本発明は、電波送信装置および無線通信システムに関する。
従来から、撮像部と、撮像部によって撮像された被検体の内部の画像情報などを送信アンテナを介して外部に無線送信する送信部とを備えるカプセル型医療装置が知られている(例えば特許文献1参照)。特許文献1に記載されたカプセル型医療装置は、被検体の内部の液体の液面に浮揚する。
ところで、特許文献1には、水中の誘電率の影響およびアンテナ設計に関する記述はあるものの、誘電損失に関する記述はない。
特開2009-268797号公報
水中、海水中、その他水分含有率の多い物質中における無線通信では、物質の導電性によって電波が減衰することが知られている。
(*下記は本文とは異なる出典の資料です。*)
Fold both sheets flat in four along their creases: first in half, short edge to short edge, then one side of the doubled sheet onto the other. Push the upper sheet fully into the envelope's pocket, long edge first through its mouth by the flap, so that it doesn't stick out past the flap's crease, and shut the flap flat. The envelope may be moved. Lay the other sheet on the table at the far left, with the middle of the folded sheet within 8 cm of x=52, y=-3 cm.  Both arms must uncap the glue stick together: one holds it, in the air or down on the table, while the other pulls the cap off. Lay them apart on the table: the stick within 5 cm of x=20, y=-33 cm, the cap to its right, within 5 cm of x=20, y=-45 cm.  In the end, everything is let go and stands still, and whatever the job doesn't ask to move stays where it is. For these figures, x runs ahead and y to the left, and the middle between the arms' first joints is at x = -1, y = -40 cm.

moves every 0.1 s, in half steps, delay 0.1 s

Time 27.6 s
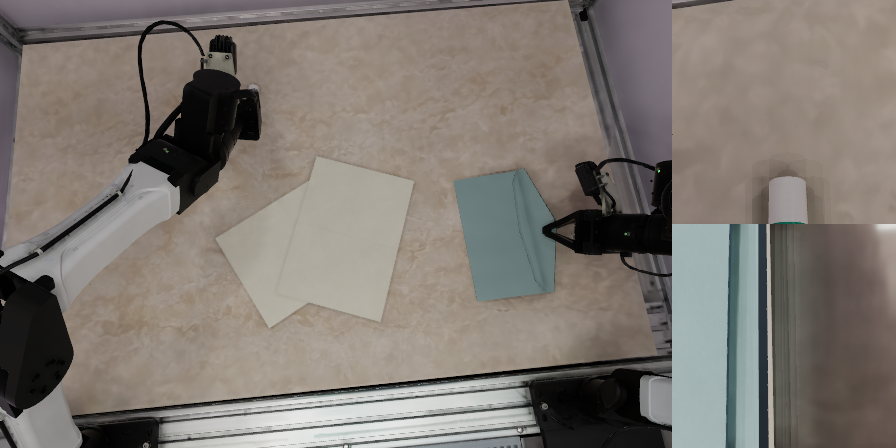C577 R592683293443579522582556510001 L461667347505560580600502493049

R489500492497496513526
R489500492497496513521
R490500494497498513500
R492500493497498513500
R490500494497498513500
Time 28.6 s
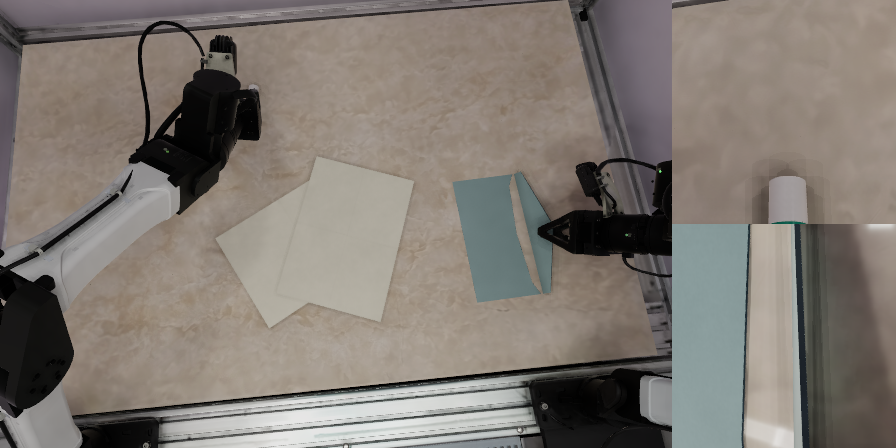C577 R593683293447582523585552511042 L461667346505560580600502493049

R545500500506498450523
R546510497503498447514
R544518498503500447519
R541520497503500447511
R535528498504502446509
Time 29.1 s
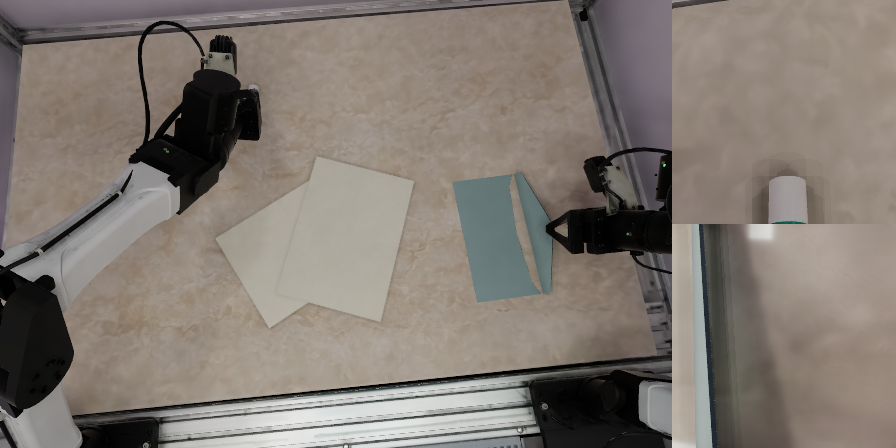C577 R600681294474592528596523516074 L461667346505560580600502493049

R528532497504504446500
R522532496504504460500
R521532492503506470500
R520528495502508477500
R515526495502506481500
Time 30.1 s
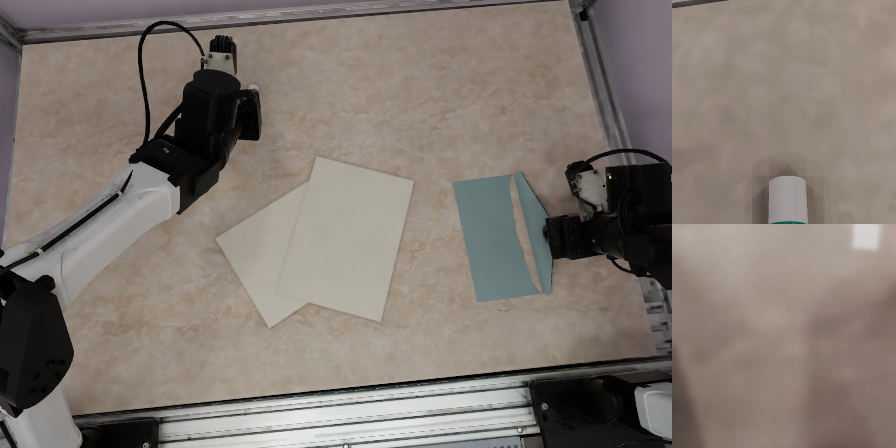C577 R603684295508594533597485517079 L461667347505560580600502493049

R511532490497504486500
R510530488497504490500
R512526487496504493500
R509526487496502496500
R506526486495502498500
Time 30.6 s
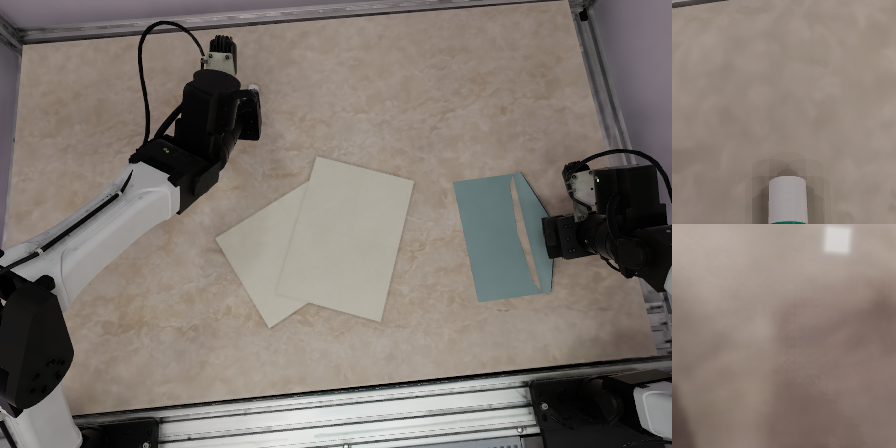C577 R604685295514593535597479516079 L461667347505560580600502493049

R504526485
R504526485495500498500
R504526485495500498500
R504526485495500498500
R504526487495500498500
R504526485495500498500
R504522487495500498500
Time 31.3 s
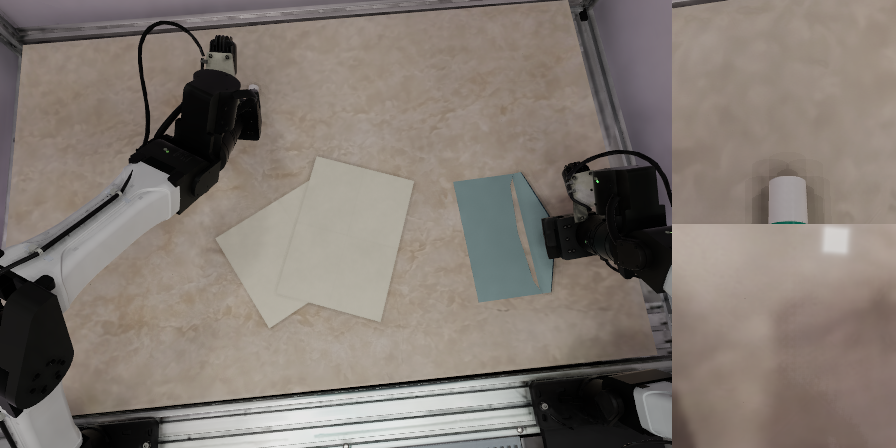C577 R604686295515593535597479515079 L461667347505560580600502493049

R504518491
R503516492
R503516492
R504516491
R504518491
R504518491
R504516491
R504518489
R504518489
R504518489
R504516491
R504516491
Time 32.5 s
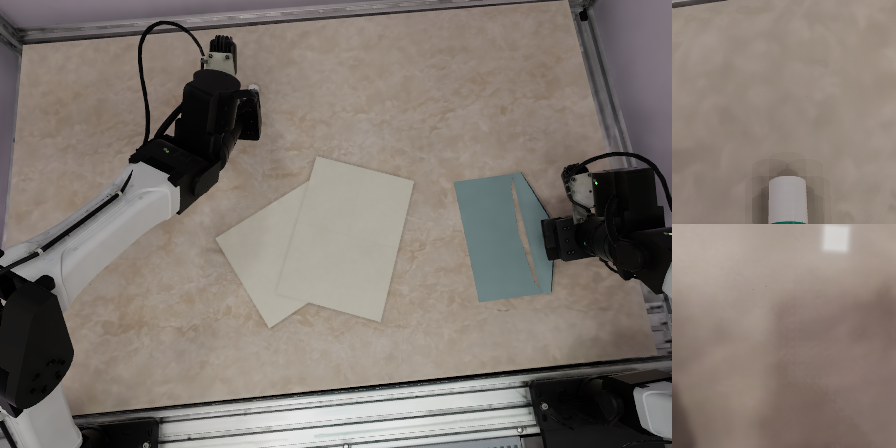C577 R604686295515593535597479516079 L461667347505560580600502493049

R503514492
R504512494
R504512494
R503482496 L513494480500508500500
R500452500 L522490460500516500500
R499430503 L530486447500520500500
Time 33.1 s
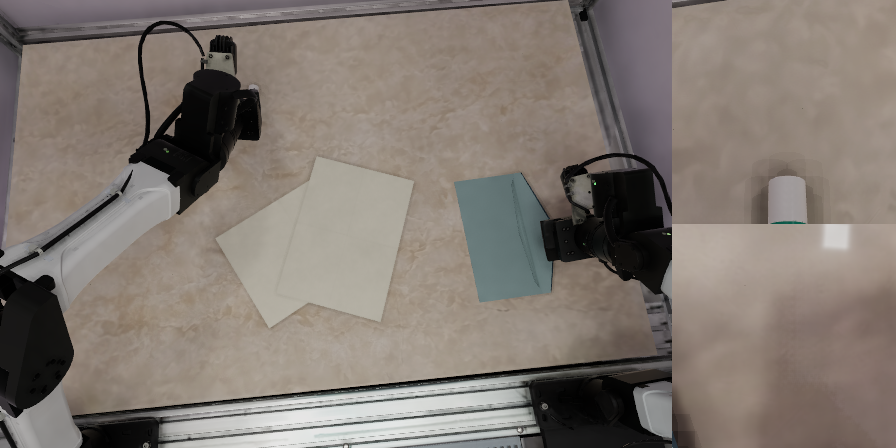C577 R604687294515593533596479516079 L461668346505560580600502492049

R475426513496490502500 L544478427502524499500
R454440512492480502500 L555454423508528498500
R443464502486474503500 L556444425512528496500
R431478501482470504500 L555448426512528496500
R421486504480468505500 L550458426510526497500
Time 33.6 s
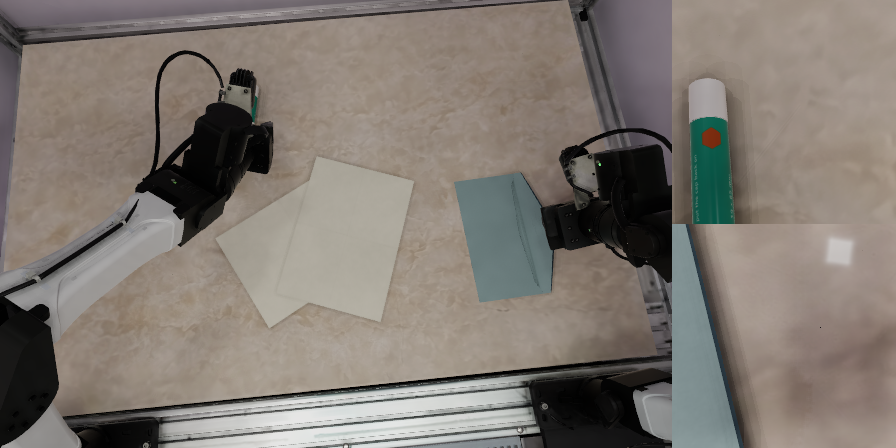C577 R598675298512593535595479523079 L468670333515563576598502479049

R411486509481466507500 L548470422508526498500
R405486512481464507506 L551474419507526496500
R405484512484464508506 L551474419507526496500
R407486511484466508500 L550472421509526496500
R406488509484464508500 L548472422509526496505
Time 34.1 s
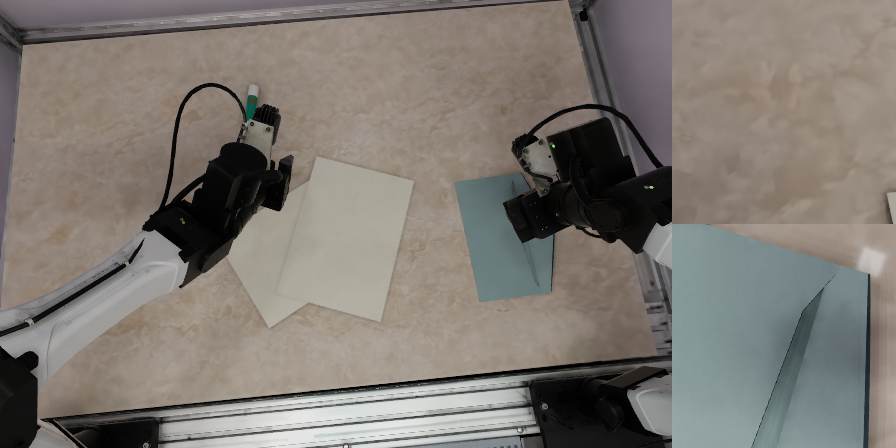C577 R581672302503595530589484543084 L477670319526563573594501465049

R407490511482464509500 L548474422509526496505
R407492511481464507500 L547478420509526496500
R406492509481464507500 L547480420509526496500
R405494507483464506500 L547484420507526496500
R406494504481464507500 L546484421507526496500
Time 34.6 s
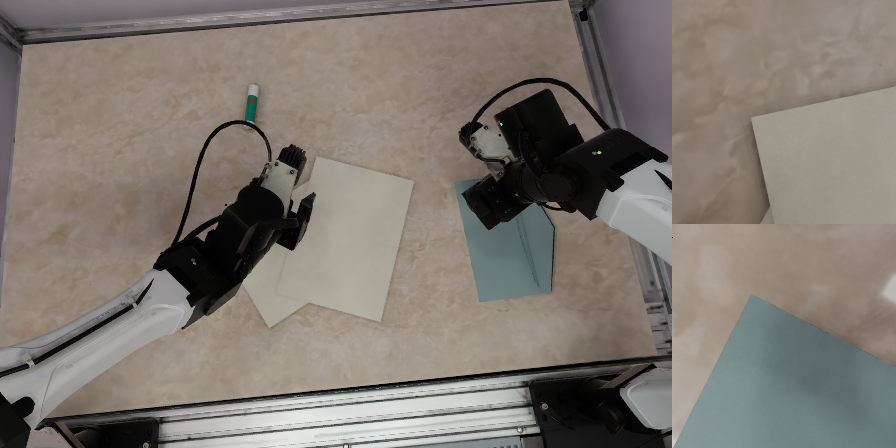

こうした環境下で無線を効率的に送出するために、周囲環境の誘電率や導電率に合わせて電波の送信方法を工夫(アンテナ設計)している。また、こうした装置では防水のために誘電体(絶縁体)により周囲を保護層または筐体で囲むような形態が一般的である(例えば特許文献1参照)。
保護層または筐体が十分に厚く、基板が周囲環境から十分に隔離されている状態であれば、従来技術のように、水中での電波の伝搬損失のみを考慮すればよい。一方で、装置の薄型化・小型化のために保護層または筐体を薄く作る場合、電波の伝搬損失以外に、さらに基板の高周波配線に流れる高周波信号が周囲環境の影響を受ける可能性がある(以下、給電線に流れる高周波信号が周囲環境から受ける影響を「周囲環境相対感度」と称する。)。具体的には、周囲環境が水、海水、電解質や、水分を一定量含むような物質・組織である場合、その周囲環境の誘電正接が高いため、誘電損失によって基板上に流れる高周波信号は減衰する。このため、同じ高周波電力を供給した場合にはアンテナより放出される電波の強度が弱くなり、電波強度を維持するためには本来より余分な電力を供給する必要がある。さらに、電波の伝搬距離が短くてよい場合などでは、電波の伝搬損失と比較して高周波信号の誘電損失の寄与が大きくなるため、誘電正接を考慮した高周波配線設計が必要となる。
上述した点に鑑み、本発明は、周囲環境の誘電正接が高い場合であっても誘電損失による高周波信号の減衰を抑制し電波を効率的に送出することができる電波送信装置および無線通信システムを提供することを目的とする。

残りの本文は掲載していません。